Efficient Postgres Full Text Search in Django
In this article, we'll take a look at making use of the built-in, natural language based Postgres Full Text Search in Django. Internet users have gotten increasingly discerning when it comes to search. When they type a keyword into your website's search bar, they expect to find logically ranked results, including related matches and misspellings.
Because users are used to these sophisticated search systems, developers have to build applications that use more than simple LIKE
queries.
Postgres Full Text Search has been available since Postgres 8.3. It can be used to find records based on semantics and knowledge of the language rather than simple string matching, is very flexible, and unlike other search options such as LIKE
, it performs well for partial matches.
While LIKE
can be supported by indexes, that usually won’t work well when the %
operator is used on the left side of the search term. Typically this means the query planner reverts to sequential scans when using wildcard operators like this:
SELECT title FROM film WHERE description LIKE '%brilliant';
When searching multiple columns, you also have additional effort, as each column needs to be queried separately using LIKE
. There are more flexible alternatives, such as SIMILAR TO
and POSIX regular expression search, but those are still difficult to use when you want to catch different variations of a word (e.g., word variations like “jump,” “jumps,” “jumped,” and “jumping”).
Because LIKE
and other simple methods lack language support and cannot handle word variations or ranking, Postgres Full Text Search (FTS) is generally a better option when implementing search directly in the database. With FTS, your searches will match all instances of the word, its plural, and the word's various tenses. Because FTS is bundled into Postgres, there’s no need to install extra software and no extra cost for using a third-party search provider.

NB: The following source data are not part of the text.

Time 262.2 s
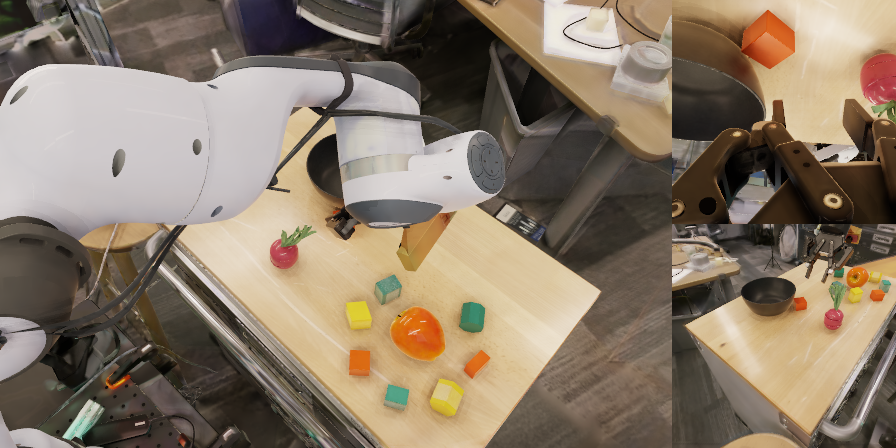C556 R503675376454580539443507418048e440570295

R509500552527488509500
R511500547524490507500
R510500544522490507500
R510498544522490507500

Additionally, all your data are stored in one place, which reduces your web application’s complexity.
This article will show you how to use Full Text Search in raw PostgreSQL queries and implement equivalent queries in Django using the Postgres driver. Along the way, you’ll see some of the use cases for the various Full Text Search methods that Postgres provides.

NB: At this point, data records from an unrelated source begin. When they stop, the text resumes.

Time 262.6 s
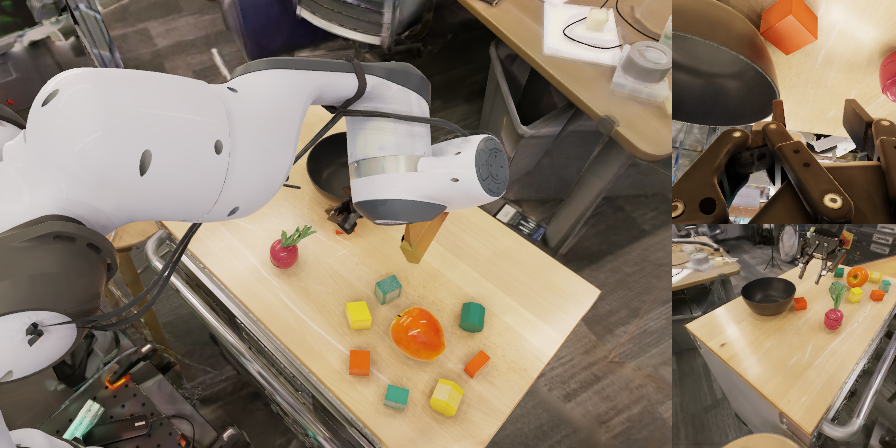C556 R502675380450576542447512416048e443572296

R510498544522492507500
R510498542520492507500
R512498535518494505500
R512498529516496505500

Should you be interested in learning more about Full Text Search with Rails, please check out our article here: Full Text Search in Milliseconds with Rails and PostgreSQL.

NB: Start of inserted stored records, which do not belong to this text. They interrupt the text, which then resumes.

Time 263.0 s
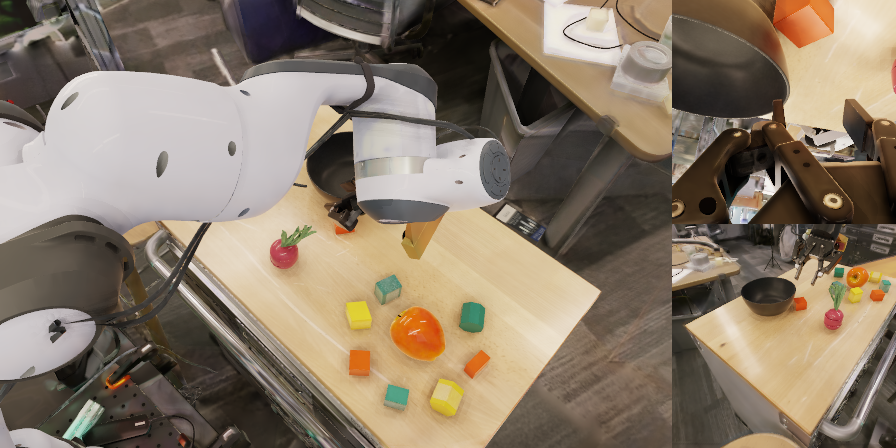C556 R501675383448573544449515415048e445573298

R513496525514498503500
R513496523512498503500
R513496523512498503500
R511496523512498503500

Core Concepts of Postgres Full Text Search
PostgreSQL provides several native functions for Full Text Search. In the following sections, you’ll see how to use them to “vectorize” your results and search queries so that you can use Postgres’s Full Text Search features.
tsvector data type
Before a text or document can be searched using FTS, you need to convert it to an acceptable data type, known as a tsvector
. To convert plain text to a tsvector
, use the Postgres to_tsvector
function. This function reduces the original text to a set of word skeletons known as lexemes.
Lexemes are important because they help match related words. For instance, the words satisfy, satisfying and satisfied would convert to satisfi. This means a search for satisfy will return results containing any of the other terms as well. Stop words such as “a,” “on,” “of,” “you,” “who,” etc. are removed because they appear too frequently to be relevant in searches. The to_tsvector
function returns the lexemes, along with a digit that denotes each word’s position in the text.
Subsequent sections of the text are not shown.